Food & Drink | THE HIGH GROUNDS

Yard Coffee & Craft Chocolate: It's all about the bean

by Claire Williamson

Staff Writer

Many cafes and coffee shops offer sweets and pastries to accompany the drinks on their menus, but owner-barista Shota Nakatani is taking this one step further at Yard Coffee & Craft Chocolate.

As its name suggests, Yard, which opened on April 13 in Osaka’s Tennoji district, doesn’t have just any old desserts on its menu: Along with its single-origin specialty coffee, Yard serves desserts made with bean-to-bar craft chocolate using recipes developed by local patissier Tetsuya Nakatani, of patisserie and chocolaterie Nakatanitei. The matching surnames aren’t a coincidence: Nakatanitei is run by Shota’s father, making Yard, in part, a father-son collaboration.

According to the younger Nakatani, this partnership was a goal that he and his father shared. To that end, after leaving his job as an IT salaryman, he joined the team at the Tokyo-based Glitch Coffee & Roasters in 2017. There, he promptly began what he calls “tongue training”: learning to identify the country of origin, region and processing method (how the coffee bean is removed from the coffee cherry, which converts the raw plant into a product ready for roasting) of beans from blind coffee tastings.

“Without ‘tongue training’ you can’t judge whether the coffee you make has the right flavors,” Nakatani says. When asked if this type of training matters as much for chocolate as it does for coffee, he replies affirmatively, saying that it helps patissiers identify the cacao’s underlying flavors.

Bean meets bean: The coffees and desserts at Yard Coffee are made from carefully selected beans, whether coffee or cocoa.
Bean meets bean: The coffees and desserts at Yard Coffee are made from carefully selected beans, whether coffee or cocoa. | TOMOHIKO SAKATA (TALBOT)

After four months of tongue training, and yet more practice making both hand-drip coffee and espresso, Nakatani worked first at the original Glitch location in Jinbocho, and followed this with stints managing each of its sister shops, Counterpart Coffee Gallery in Shinjuku and Glitch Coffee Brewed @9h in Akasaka. In 2019, he left Glitch to fulfill his dream of collaborating with his father, taking his managerial experience back to Osaka in order to open Yard.

“When you become a manager you have to think of (the shop’s) branding and overall quality, not just yourself,” he says, adding that he conducts coffee cuppings to help train Yard’s new staff.

A significant aspect of Yard’s branding is found in Nakatani’s decision to open Yard in his hometown of Osaka, rather than in Tokyo.

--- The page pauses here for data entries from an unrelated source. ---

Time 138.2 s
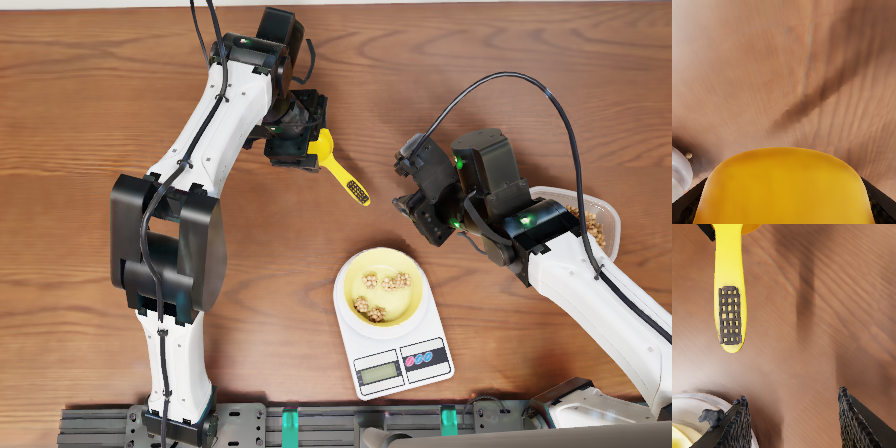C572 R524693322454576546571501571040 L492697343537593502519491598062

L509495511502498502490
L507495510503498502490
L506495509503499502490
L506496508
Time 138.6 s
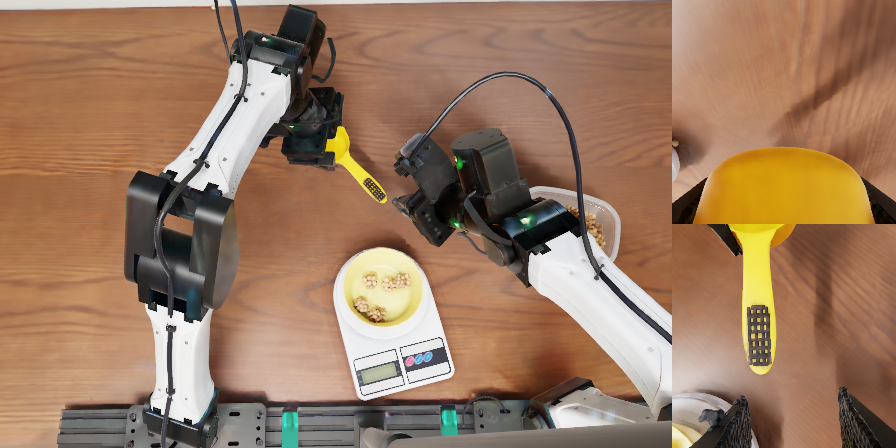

Nakatani consciously opted to use Kansai-based artisans for Yard’s design elements — his preference is for “inconspicuous but good” — such as its pottery (Nota&design), lighting (New Light Pottery) and speakers (sonihouse).

Although Yard’s jet-black exterior sets it apart from the surrounding buildings, the shop’s large windows let in light and open it up to nature. Nakatani selected the shop’s name — “Yard” as opposed to the more cultivated, stiffer “Garden” — to promote his desire to give customers a space with a “relaxing vibe.”

“(I want) to make a shop that will make Osaka proud and raise its profile,” Nakatani says.

And to do that, Nakatani is sticking to his coffee roots. Currently Yard sources its coffee from Glitch, offering a rotating selection of single-origin beans. It’s a selection Shota is personally involved in: This past February, he joined Glitch’s owner, Kiyokazu Suzuki, and two coffee bean importers on a trip to Kenya, where they visited coffee farms and production centers. At one location, the two cupped and evaluated around 200 different coffees, eventually selecting just two to purchase. The beans from this expedition will be available in-store from May or June.

To source the bean-to-bar chocolate and develop the recipes for Yard’s desserts, Nakatani conducted similar chocolate tastings with his father and Nakatanitei’s staff. With bean-to-bar chocolate, the shop controls the entire chocolate production process — from sourcing to roasting, mixing, tempering and more — rather than using chocolate bulk produced by a separate company.

The result is high-quality desserts such as the single-origin Costa Rica chocolate mousse cake with an almond brulee center, creme brulee made with a shot of Brazilian espresso or the classic, rich chocolate brownie. The cacao beans for the chocolate are roasted lightly to bring out their underlying fruit flavors — an excellent match for the coffee roasts.

“Yard’s concept is to deliver original flavor, taste and aftertaste,” Nakatani says. “All three have to flow together for something to be truly delicious.

“More than decoration, taste is what’s important,” he says.